I'm outraged and disgusted by all aspects of this despicable crime that took our beautiful Zahra's life away. So outraged, that I can't move on, can't think clearly - I need to express my horror over the sick murder, rape, dismemberment, and about all the despicable people involved.

I AM OUTRAGED!!!!! This is the worst crime ever. My heart weeps for what our little Zahra was put through by so many. Her strong and beautiful spirit will live on forever.

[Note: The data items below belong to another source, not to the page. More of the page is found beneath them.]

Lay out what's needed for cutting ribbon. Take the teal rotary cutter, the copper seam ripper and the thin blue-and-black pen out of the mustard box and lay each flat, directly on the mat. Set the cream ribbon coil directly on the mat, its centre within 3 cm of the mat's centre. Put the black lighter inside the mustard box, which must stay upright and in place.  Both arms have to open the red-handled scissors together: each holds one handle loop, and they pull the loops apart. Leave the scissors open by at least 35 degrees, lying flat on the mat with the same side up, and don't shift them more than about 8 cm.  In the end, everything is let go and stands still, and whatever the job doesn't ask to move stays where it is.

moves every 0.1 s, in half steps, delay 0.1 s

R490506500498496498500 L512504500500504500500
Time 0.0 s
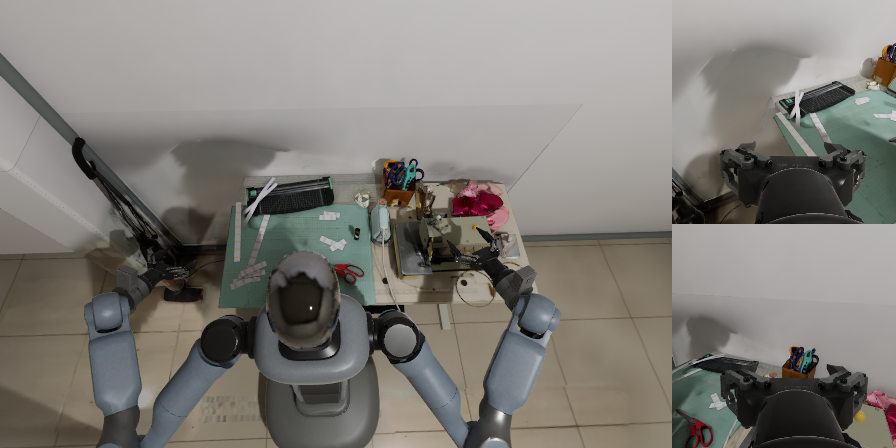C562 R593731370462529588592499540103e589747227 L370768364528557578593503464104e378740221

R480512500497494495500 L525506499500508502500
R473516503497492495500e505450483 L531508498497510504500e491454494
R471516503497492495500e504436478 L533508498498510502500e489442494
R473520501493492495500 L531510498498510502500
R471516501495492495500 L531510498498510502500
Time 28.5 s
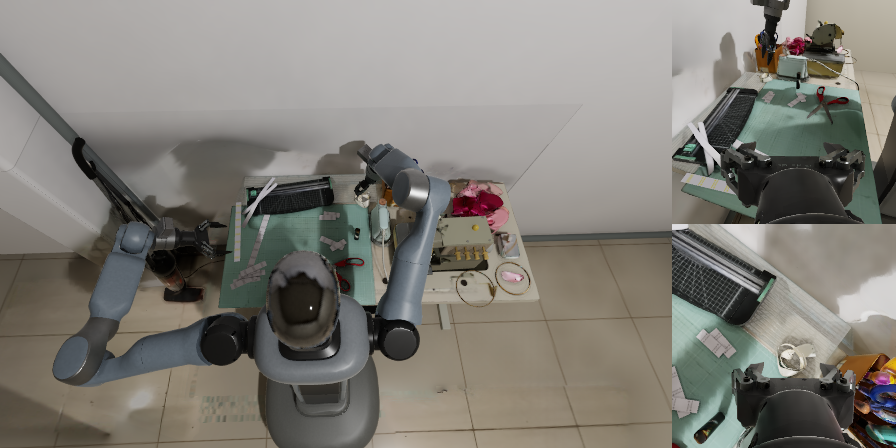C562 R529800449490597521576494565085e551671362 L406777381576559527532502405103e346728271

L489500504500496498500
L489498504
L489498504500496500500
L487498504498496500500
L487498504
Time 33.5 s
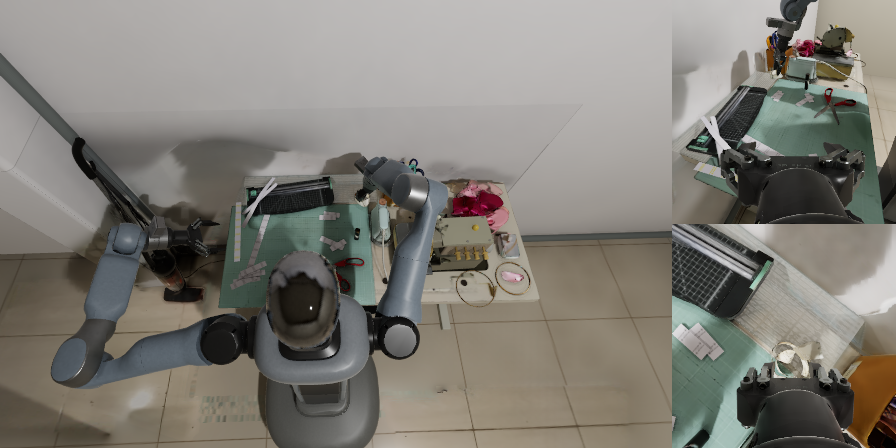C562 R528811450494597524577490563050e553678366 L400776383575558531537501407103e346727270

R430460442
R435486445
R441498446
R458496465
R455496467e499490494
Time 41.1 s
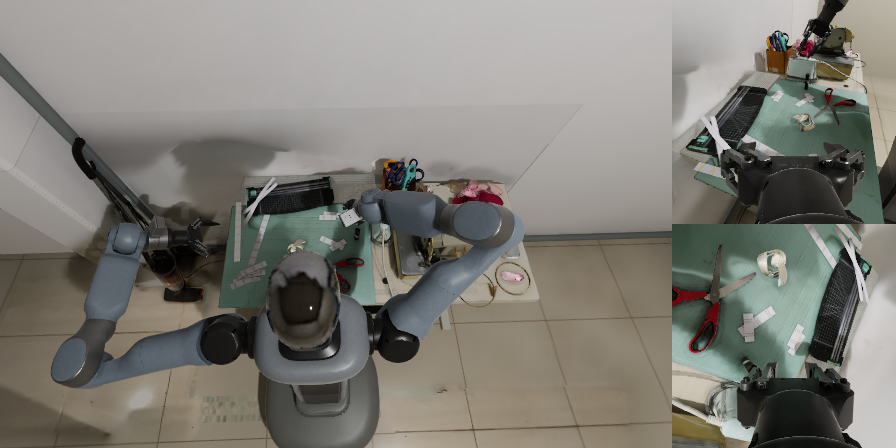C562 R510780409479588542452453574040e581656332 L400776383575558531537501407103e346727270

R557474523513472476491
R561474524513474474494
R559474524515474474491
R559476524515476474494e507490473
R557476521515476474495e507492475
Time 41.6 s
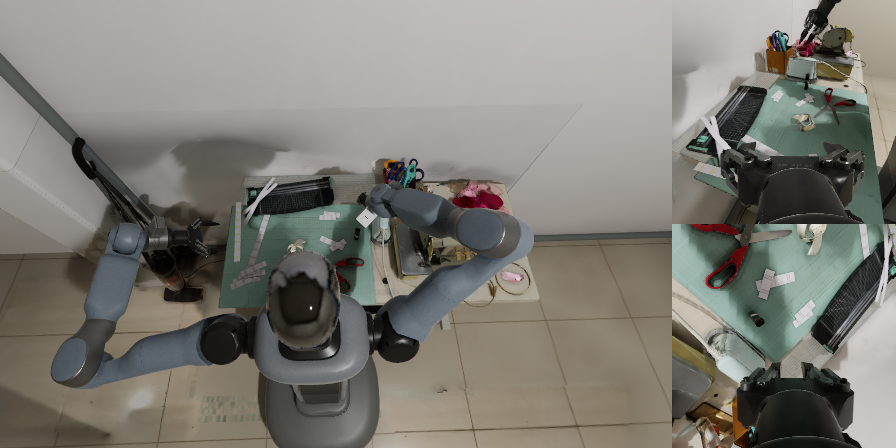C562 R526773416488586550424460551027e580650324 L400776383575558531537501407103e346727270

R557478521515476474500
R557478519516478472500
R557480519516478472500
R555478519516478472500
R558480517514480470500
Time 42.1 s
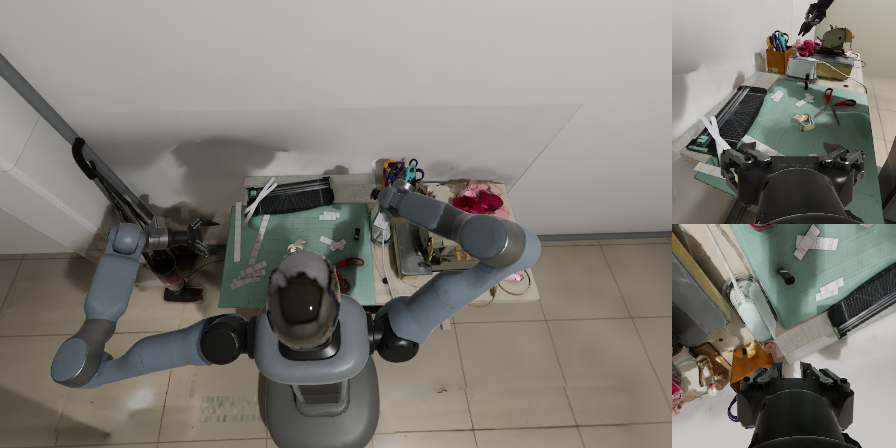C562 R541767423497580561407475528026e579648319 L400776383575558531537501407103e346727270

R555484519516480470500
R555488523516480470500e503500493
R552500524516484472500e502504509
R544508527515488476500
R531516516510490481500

:grouphug: to all those in this forum, it's not easy to be here right now.
 
*passing a plate of brownies over*

I find chocolate helps.
 
*passing a plate of brownies over*

I find chocolate helps.

Thanks for sharing :)

Is it me? Or does it seem like every day something unspeakable happens to a child...

<whispers> *Got a glass of Riesling to go with that chocolate?
 
Thanks for sharing :)

Is it me? Or does it seem like every day something unspeakable happens to a child...

<whispers> *Got a glass of Riesling to go with that chocolate?

*wishing for a glass of Riesling now

No its not you. It takes its toll this forum. And yet I feel driven to witness these horid results of the worst side of human nature run amok. As if being around to hear the tree fall in the forest helps in some way??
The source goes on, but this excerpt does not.